Cette expérience immersive et gratuite se présente comme l’association d’acteurs privés et publics. Avec nul autre que le collectif mauricien à qui nous devons Porlwi by Light.
Celui-ci est en effet invité à La Réunion en 2017 par Pascal Thiaw Kine, président du groupe Leclerc et initiateur du Fonds Réunion des Talents, pour parler de leur expérience et de l’impact du festival. Le Conseil Régional montre aussi son intérêt.
Suite à une réflexion menée par acteurs économiques et culturels de l’île sœur, le Collectif Porlwi est invité à transmettre « la méthodologie, les rouages et l’ADN » de son festival à une équipe réunionnaise.
Au terme d’un an et demi de collaboration, c’est donc une « avant-première » qui a été présentée le week-end dernier à Saint-Paul. La baie de Saint-Paul où sinuent des guirlandes lumineuses portées par les vagues pour venir embrasser le sable noir entourant le débarcadère. Lieu symbolique s’il en faut, dans cette ville qui fut le premier et pendant longtemps le seul port de La Réunion, celui qui vit débarquer aussi bien colons qu’esclaves.
C’est aussi la portée de cette histoire, son présent et sa projection vers l’avenir, que disent les illuminations proposées par Sanjeeyann Paleatchy. Chaque soir à 19h, la jetée réinventée par Jean-Claude Jolet en Salle Verte 2.0, s’est animée sous les pas de la Kompani Soul City de Didier Boutiana pour un vivifiant spectacle d’ouverture.
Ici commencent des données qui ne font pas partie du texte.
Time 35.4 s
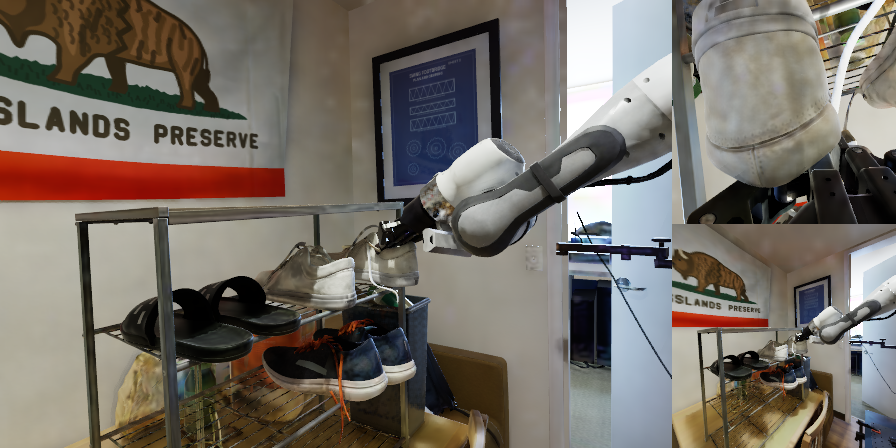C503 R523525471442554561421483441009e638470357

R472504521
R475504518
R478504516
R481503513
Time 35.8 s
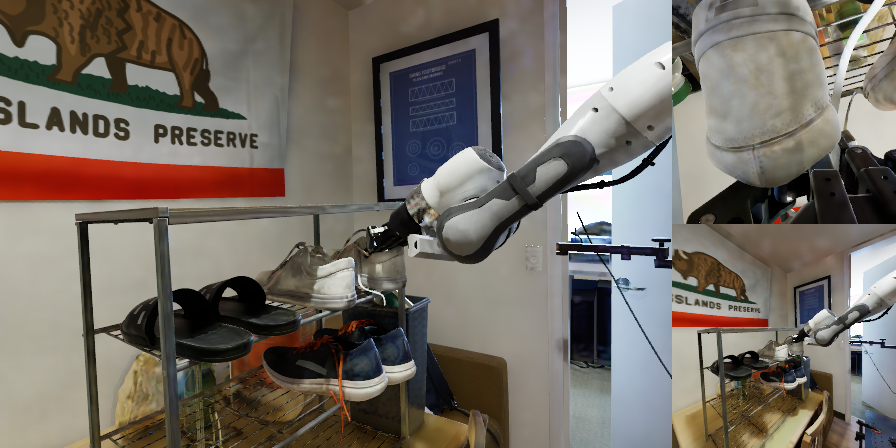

Le public pouvait par la suite déambuler à travers les rues adjacentes. Découvrir ici ou là un mapping signé Yann Péron & Électrocaïne, des street artists menés par le duo Kid Kréol et Boogie habillant les murs de la ville, un arbre à câlins interactif d’Esther Hoareau qui s’illumine et chante lorsqu’on l’enlace, l’envol d’un millier d’oiseaux tissés en palme de coco par Jordan Tress’ali, diverses performances musicales programmées par David Mantault et Arno Bazin sur des « Kombi Sound System ». Le tout en profitant de l’offre variée de restauration proposée par des food trucks entourant de grandes tables où tous se côtoient.
Féérie, convivialité, enthousiasme, émerveillement, plaisir de l’être-ensemble. C’est ce que l’on pouvait rencontrer le week end dernier dans les rues de Saint-Paul.
Il y aura une suite. Une « vraie » première édition plus élaborée l’an prochain à Saint-Paul même. Et puis, vu que Réunion Métis vise à être itinérant, des éditions dans d’autres lieux de La Réunion. Avec l’apport d’un nombre grandissant d’artistes de la région.
Et Porlwi alors ? L’absence de festival en décembre dernier après trois éditions, et « l’exportation » vers La Réunion, signifient-ils la fin à Maurice ? « On a fait une pause. On espère tous qu’elle sera temporaire », répond Astrid Dalais. « Pour la troisième édition, on a beaucoup lutté. A une semaine du festival, nous nous sommes retrouvés avec seulement 15% du financement public sur les 30% prévus ».
Il faudrait sans doute dire aussi que le ministère qui avait vraiment soutenu le projet, celui du Tourisme, avait entretemps perdu sa tête… Xavier Duval ayant quitté le gouvernement, il fallait sans doute jeter le bébé avec l’eau du bain. Ce dont le festival littéraire Confluences a aussi fait les frais après 2014…
Quand, ici et ailleurs, nous aurons compris que la revanche politique ne nous mènera à rien, et que le partage créatif permet d’aller au-delà des frontières, qu’elles soient historiques, culturelles ou topographiques, alors peut-être pourrons-nous construire mieux. Tisser de vrais ponts. Aussi bien ancrés qu’élastiques et mouvants. Vivants.